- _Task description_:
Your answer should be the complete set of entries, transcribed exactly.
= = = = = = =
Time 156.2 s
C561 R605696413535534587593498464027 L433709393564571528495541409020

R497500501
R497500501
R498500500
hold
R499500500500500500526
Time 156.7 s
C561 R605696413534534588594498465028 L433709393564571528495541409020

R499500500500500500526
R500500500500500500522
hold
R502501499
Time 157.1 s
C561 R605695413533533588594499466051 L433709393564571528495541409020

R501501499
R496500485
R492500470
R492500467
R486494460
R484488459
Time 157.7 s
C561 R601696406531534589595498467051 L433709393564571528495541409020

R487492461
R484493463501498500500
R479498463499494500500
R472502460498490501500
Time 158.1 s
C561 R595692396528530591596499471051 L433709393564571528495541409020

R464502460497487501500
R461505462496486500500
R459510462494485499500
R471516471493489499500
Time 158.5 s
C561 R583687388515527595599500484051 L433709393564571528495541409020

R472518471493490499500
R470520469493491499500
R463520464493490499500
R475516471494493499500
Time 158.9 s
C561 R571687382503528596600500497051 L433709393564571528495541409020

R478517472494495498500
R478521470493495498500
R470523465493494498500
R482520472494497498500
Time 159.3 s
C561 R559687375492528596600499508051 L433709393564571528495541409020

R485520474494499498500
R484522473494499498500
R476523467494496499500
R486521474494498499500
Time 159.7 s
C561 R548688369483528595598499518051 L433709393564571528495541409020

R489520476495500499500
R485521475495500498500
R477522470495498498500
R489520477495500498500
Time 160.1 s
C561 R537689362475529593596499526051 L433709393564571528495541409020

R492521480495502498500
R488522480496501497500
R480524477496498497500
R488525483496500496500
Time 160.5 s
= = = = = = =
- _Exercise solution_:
Time 156.2 s
C561 R605696413535534587593498464027 L433709393564571528495541409020

R497500501
R497500501
R498500500
hold
R499500500500500500526
Time 156.7 s
C561 R605696413534534588594498465028 L433709393564571528495541409020

R499500500500500500526
R500500500500500500522
hold
R502501499
Time 157.1 s
C561 R605695413533533588594499466051 L433709393564571528495541409020

R501501499
R496500485
R492500470
R492500467
R486494460
R484488459
Time 157.7 s
C561 R601696406531534589595498467051 L433709393564571528495541409020

R487492461
R484493463501498500500
R479498463499494500500
R472502460498490501500
Time 158.1 s
C561 R595692396528530591596499471051 L433709393564571528495541409020

R464502460497487501500
R461505462496486500500
R459510462494485499500
R471516471493489499500
Time 158.5 s
C561 R583687388515527595599500484051 L433709393564571528495541409020

R472518471493490499500
R470520469493491499500
R463520464493490499500
R475516471494493499500
Time 158.9 s
C561 R571687382503528596600500497051 L433709393564571528495541409020

R478517472494495498500
R478521470493495498500
R470523465493494498500
R482520472494497498500
Time 159.3 s
C561 R559687375492528596600499508051 L433709393564571528495541409020

R485520474494499498500
R484522473494499498500
R476523467494496499500
R486521474494498499500
Time 159.7 s
C561 R548688369483528595598499518051 L433709393564571528495541409020

R489520476495500499500
R485521475495500498500
R477522470495498498500
R489520477495500498500
Time 160.1 s
C561 R537689362475529593596499526051 L433709393564571528495541409020

R492521480495502498500
R488522480496501497500
R480524477496498497500
R488525483496500496500
Time 160.5 s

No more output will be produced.